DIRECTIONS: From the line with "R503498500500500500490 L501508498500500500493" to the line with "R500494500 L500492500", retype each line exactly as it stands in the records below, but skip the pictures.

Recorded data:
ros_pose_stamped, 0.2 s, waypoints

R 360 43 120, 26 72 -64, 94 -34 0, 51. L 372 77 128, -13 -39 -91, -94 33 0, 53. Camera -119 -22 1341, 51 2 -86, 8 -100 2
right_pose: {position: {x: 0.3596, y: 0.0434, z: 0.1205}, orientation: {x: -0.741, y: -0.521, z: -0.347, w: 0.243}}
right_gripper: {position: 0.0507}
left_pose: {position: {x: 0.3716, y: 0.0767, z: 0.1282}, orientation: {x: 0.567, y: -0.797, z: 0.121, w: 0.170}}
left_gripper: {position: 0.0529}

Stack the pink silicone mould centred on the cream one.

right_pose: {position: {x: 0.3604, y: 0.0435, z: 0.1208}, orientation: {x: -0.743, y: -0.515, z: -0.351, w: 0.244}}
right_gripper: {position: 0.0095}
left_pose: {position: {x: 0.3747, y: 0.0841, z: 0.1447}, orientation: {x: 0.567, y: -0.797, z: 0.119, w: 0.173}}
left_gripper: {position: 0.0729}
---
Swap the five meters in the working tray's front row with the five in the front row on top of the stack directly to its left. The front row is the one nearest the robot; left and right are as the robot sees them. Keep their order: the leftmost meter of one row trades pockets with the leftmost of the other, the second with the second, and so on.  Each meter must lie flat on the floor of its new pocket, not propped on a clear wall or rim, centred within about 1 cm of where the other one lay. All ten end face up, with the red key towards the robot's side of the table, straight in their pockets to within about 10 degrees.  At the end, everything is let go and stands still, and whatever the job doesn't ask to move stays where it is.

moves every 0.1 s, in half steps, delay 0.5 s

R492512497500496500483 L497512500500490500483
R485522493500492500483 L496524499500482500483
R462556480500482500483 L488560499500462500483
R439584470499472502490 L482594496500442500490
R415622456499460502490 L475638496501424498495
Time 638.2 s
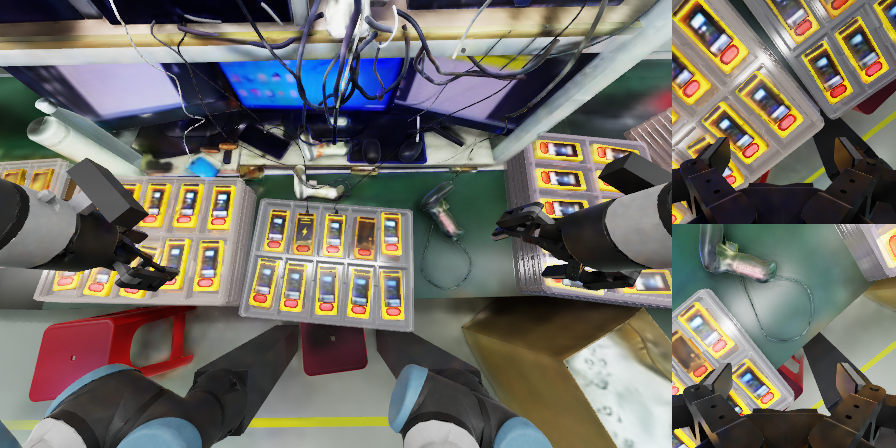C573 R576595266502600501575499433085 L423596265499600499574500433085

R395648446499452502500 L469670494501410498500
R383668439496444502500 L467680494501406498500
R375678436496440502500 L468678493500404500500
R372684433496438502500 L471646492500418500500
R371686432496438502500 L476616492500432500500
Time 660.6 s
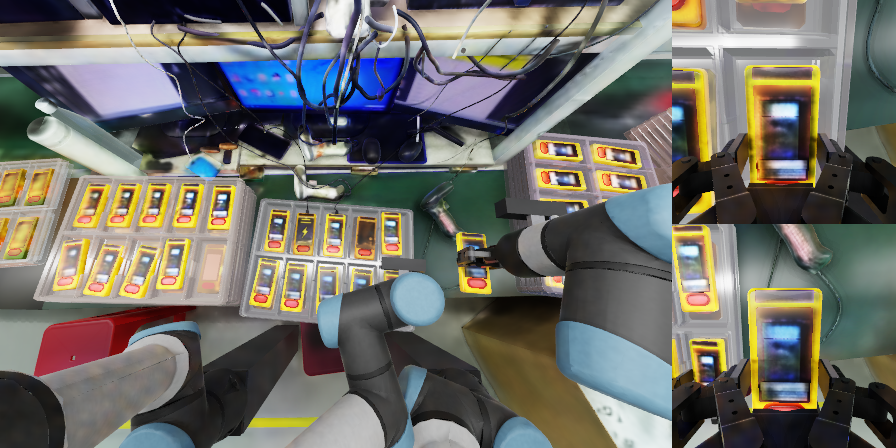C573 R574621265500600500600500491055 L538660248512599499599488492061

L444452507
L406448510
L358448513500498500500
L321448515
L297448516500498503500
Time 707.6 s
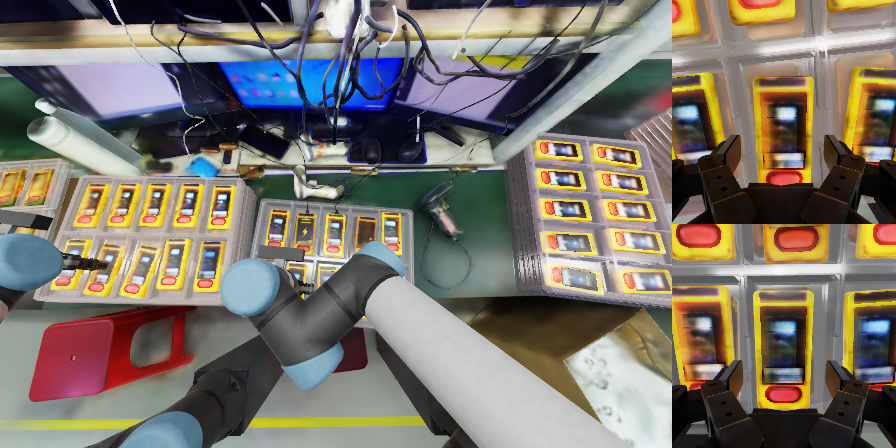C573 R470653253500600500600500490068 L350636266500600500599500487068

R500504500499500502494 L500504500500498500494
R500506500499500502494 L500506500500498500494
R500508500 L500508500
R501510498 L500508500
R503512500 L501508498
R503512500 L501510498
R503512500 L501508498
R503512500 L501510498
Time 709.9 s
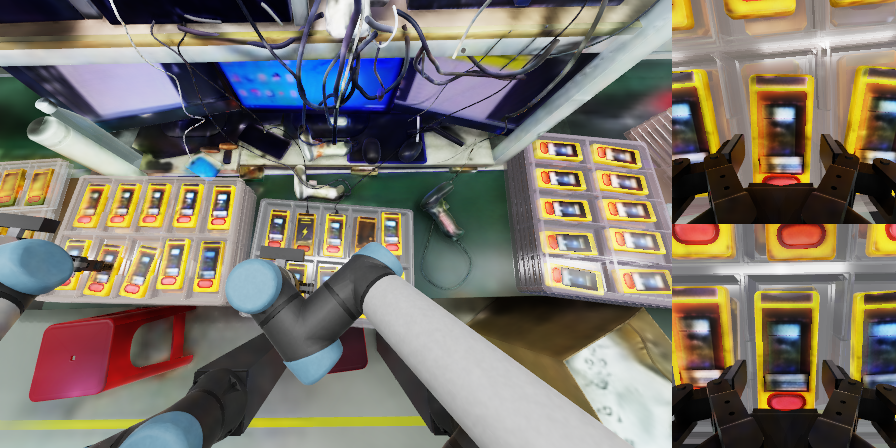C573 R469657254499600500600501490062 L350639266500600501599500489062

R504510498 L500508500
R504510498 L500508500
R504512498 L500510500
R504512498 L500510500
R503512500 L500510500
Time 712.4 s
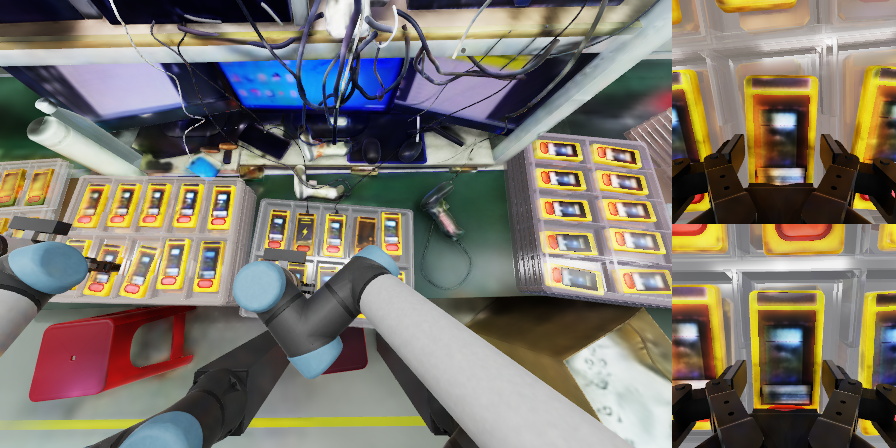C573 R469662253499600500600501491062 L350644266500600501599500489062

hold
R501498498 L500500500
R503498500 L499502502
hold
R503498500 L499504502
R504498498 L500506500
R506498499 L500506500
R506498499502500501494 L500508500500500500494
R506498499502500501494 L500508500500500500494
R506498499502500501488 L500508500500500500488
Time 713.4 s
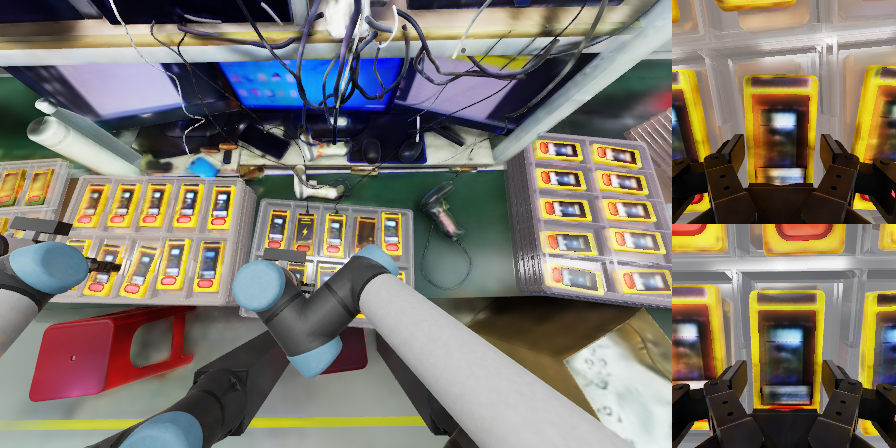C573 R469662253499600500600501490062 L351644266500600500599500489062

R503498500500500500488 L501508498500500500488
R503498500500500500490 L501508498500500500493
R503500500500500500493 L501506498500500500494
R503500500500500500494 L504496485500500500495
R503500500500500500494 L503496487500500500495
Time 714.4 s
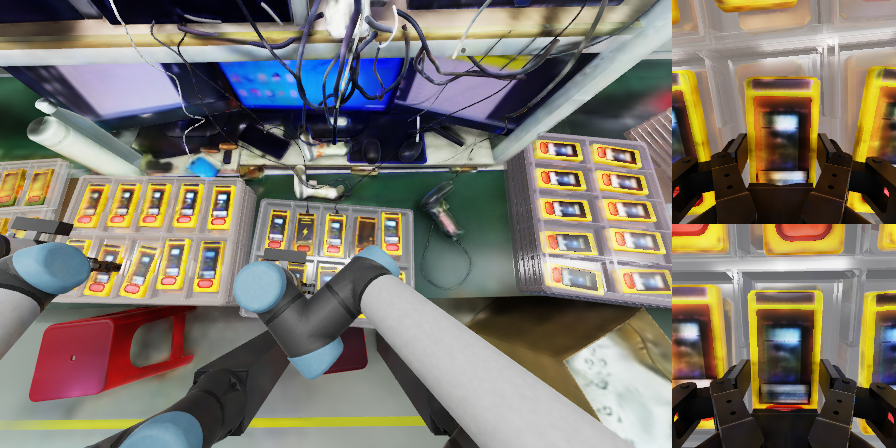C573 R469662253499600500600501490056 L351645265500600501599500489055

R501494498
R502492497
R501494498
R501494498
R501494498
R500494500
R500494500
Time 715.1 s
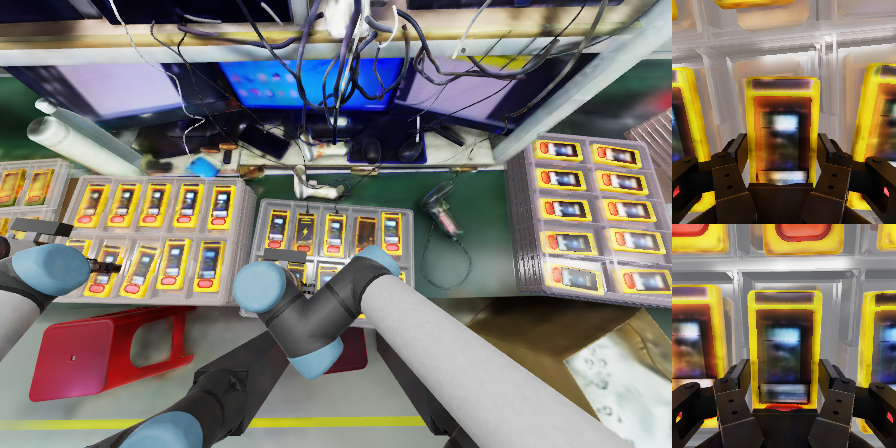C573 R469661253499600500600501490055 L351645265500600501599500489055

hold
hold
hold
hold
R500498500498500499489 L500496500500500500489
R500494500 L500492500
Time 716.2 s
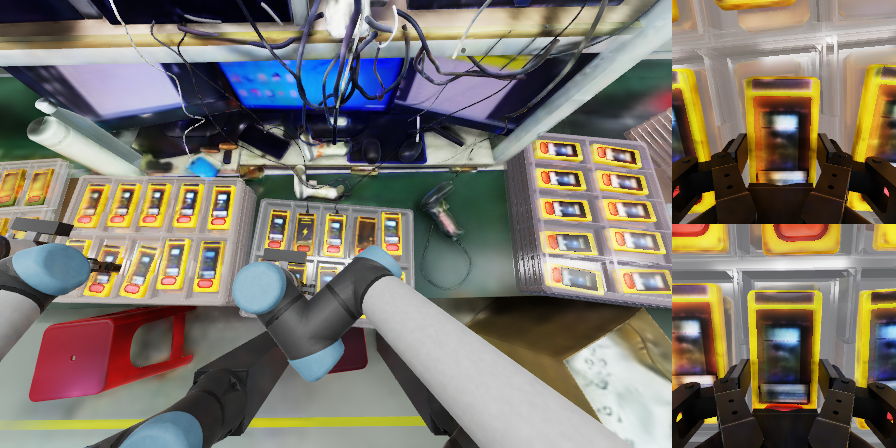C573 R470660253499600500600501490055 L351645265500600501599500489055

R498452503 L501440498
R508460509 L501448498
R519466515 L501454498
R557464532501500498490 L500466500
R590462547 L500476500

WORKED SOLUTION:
R503498500500500500490 L501508498500500500493
R503500500500500500493 L501506498500500500494
R503500500500500500494 L504496485500500500495
R503500500500500500494 L503496487500500500495
Time 714.4 s
C573 R469662253499600500600501490056 L351645265500600501599500489055

R501494498
R502492497
R501494498
R501494498
R501494498
R500494500
R500494500
Time 715.1 s
C573 R469661253499600500600501490055 L351645265500600501599500489055

hold
hold
hold
hold
R500498500498500499489 L500496500500500500489
R500494500 L500492500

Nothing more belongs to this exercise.